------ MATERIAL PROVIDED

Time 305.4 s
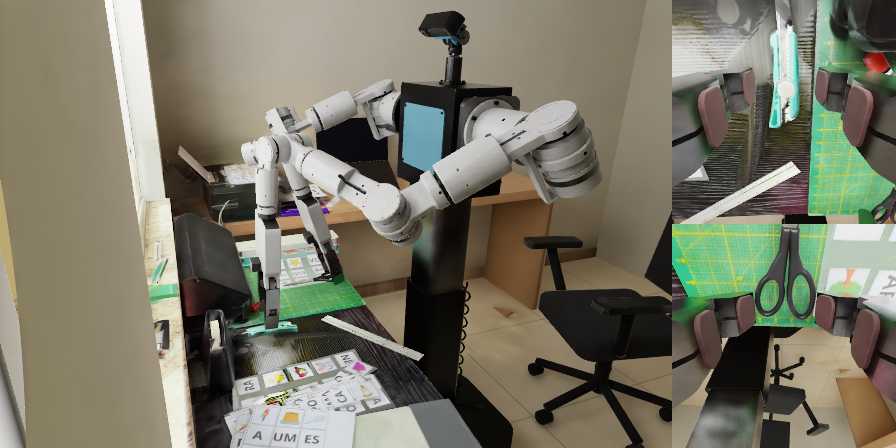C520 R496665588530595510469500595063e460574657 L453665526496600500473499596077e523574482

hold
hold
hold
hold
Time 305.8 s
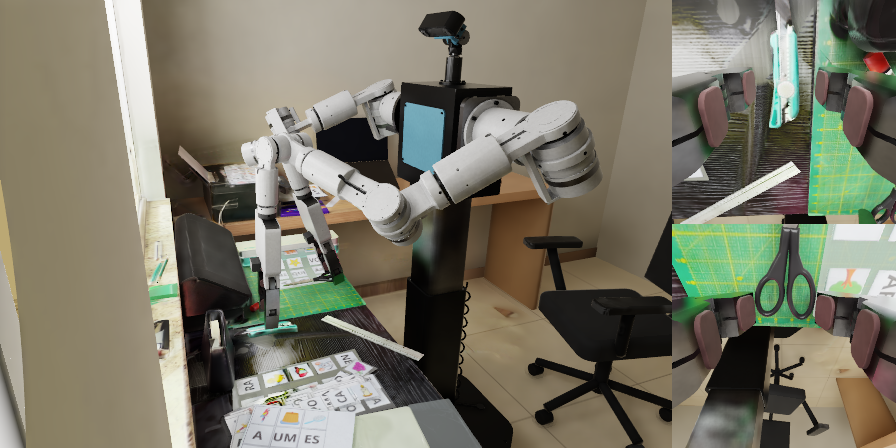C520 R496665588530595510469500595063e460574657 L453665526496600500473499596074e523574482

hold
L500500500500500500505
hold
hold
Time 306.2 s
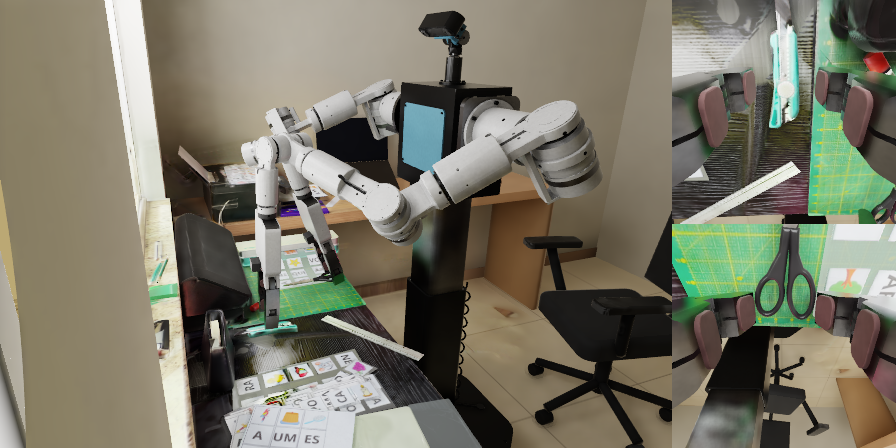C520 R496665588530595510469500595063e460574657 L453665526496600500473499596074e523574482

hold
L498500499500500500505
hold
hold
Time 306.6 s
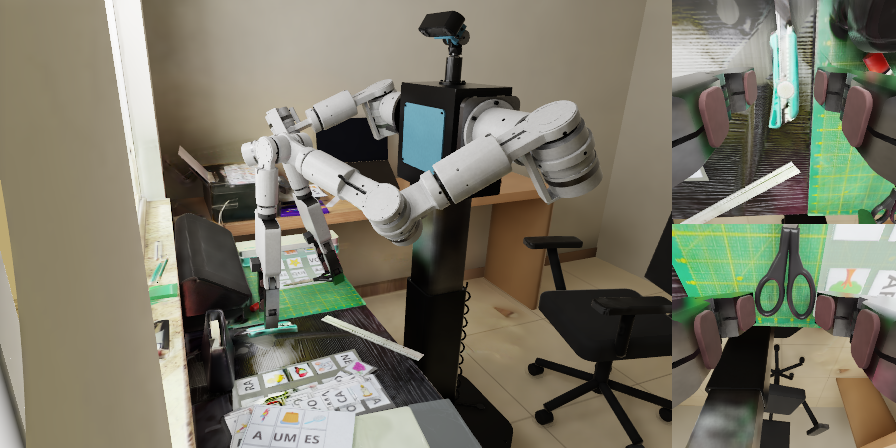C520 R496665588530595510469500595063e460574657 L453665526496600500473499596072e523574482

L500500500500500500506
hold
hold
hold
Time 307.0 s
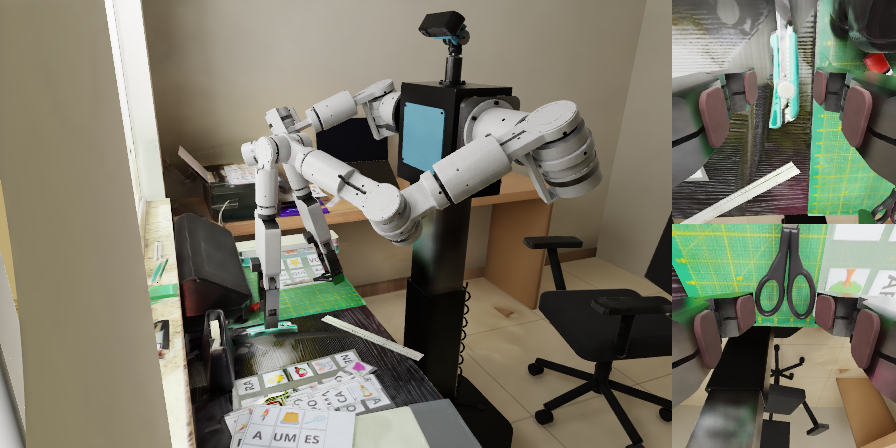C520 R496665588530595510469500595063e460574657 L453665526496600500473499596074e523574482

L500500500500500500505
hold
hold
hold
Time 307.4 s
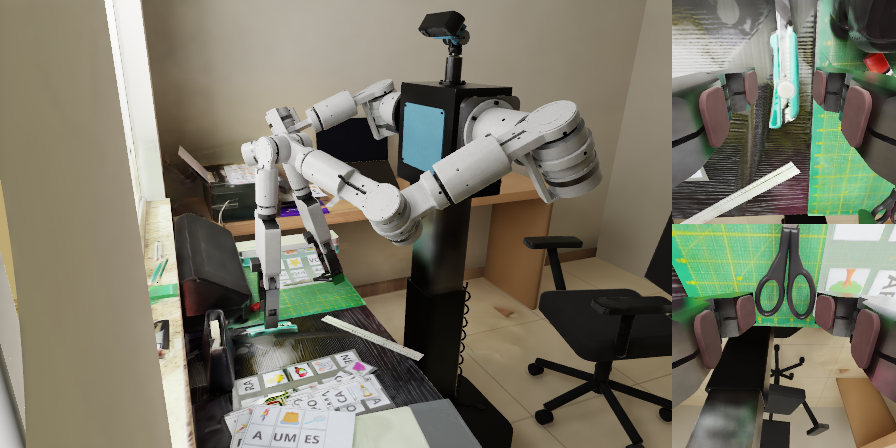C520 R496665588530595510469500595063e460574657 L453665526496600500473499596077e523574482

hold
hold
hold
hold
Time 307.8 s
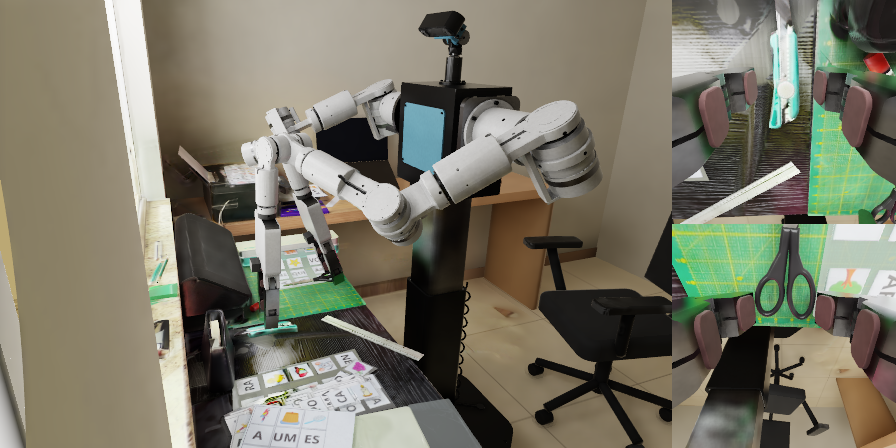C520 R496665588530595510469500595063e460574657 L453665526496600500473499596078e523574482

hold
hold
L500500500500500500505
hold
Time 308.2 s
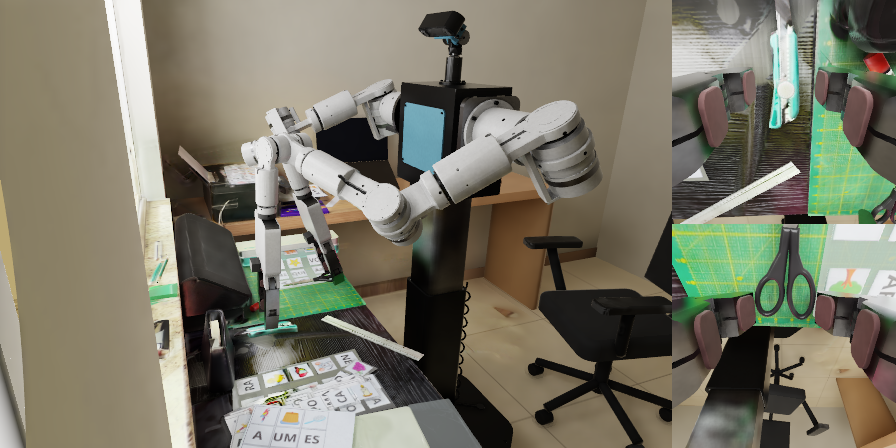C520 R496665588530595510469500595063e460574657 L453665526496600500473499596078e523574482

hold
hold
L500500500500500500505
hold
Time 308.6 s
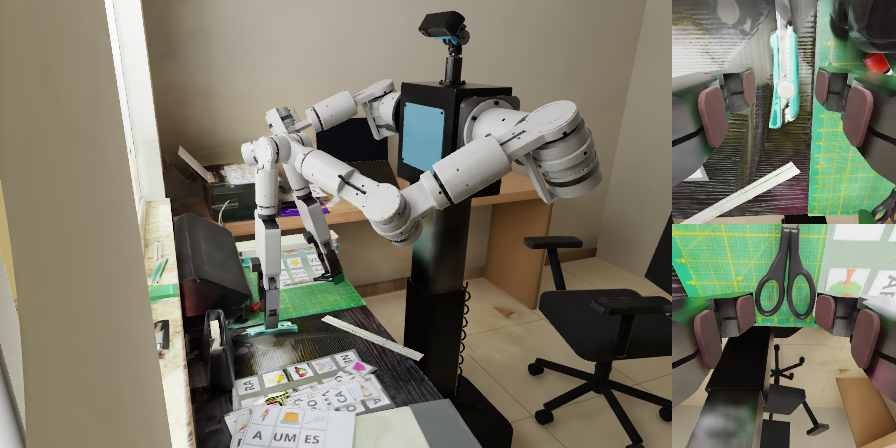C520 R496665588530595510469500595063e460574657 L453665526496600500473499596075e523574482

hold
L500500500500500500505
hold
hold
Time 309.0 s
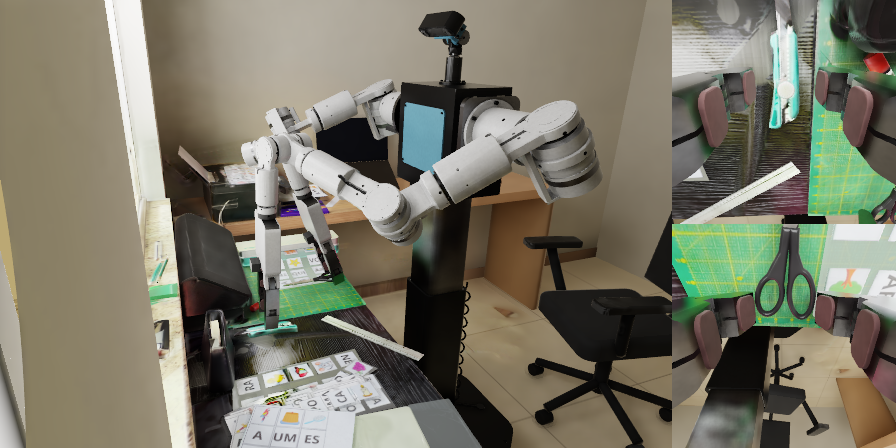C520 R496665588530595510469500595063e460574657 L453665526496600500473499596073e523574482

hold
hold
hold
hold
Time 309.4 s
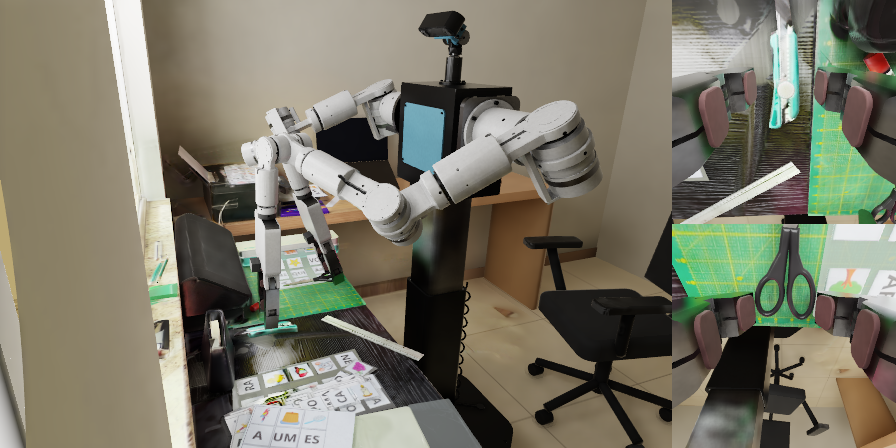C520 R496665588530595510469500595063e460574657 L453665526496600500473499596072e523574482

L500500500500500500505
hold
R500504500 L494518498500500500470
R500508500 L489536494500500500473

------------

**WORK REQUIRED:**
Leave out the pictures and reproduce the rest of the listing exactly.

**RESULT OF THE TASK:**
Time 305.4 s
C520 R496665588530595510469500595063e460574657 L453665526496600500473499596077e523574482

hold
hold
hold
hold
Time 305.8 s
C520 R496665588530595510469500595063e460574657 L453665526496600500473499596074e523574482

hold
L500500500500500500505
hold
hold
Time 306.2 s
C520 R496665588530595510469500595063e460574657 L453665526496600500473499596074e523574482

hold
L498500499500500500505
hold
hold
Time 306.6 s
C520 R496665588530595510469500595063e460574657 L453665526496600500473499596072e523574482

L500500500500500500506
hold
hold
hold
Time 307.0 s
C520 R496665588530595510469500595063e460574657 L453665526496600500473499596074e523574482

L500500500500500500505
hold
hold
hold
Time 307.4 s
C520 R496665588530595510469500595063e460574657 L453665526496600500473499596077e523574482

hold
hold
hold
hold
Time 307.8 s
C520 R496665588530595510469500595063e460574657 L453665526496600500473499596078e523574482

hold
hold
L500500500500500500505
hold
Time 308.2 s
C520 R496665588530595510469500595063e460574657 L453665526496600500473499596078e523574482

hold
hold
L500500500500500500505
hold
Time 308.6 s
C520 R496665588530595510469500595063e460574657 L453665526496600500473499596075e523574482

hold
L500500500500500500505
hold
hold
Time 309.0 s
C520 R496665588530595510469500595063e460574657 L453665526496600500473499596073e523574482

hold
hold
hold
hold
Time 309.4 s
C520 R496665588530595510469500595063e460574657 L453665526496600500473499596072e523574482

L500500500500500500505
hold
R500504500 L494518498500500500470
R500508500 L489536494500500500473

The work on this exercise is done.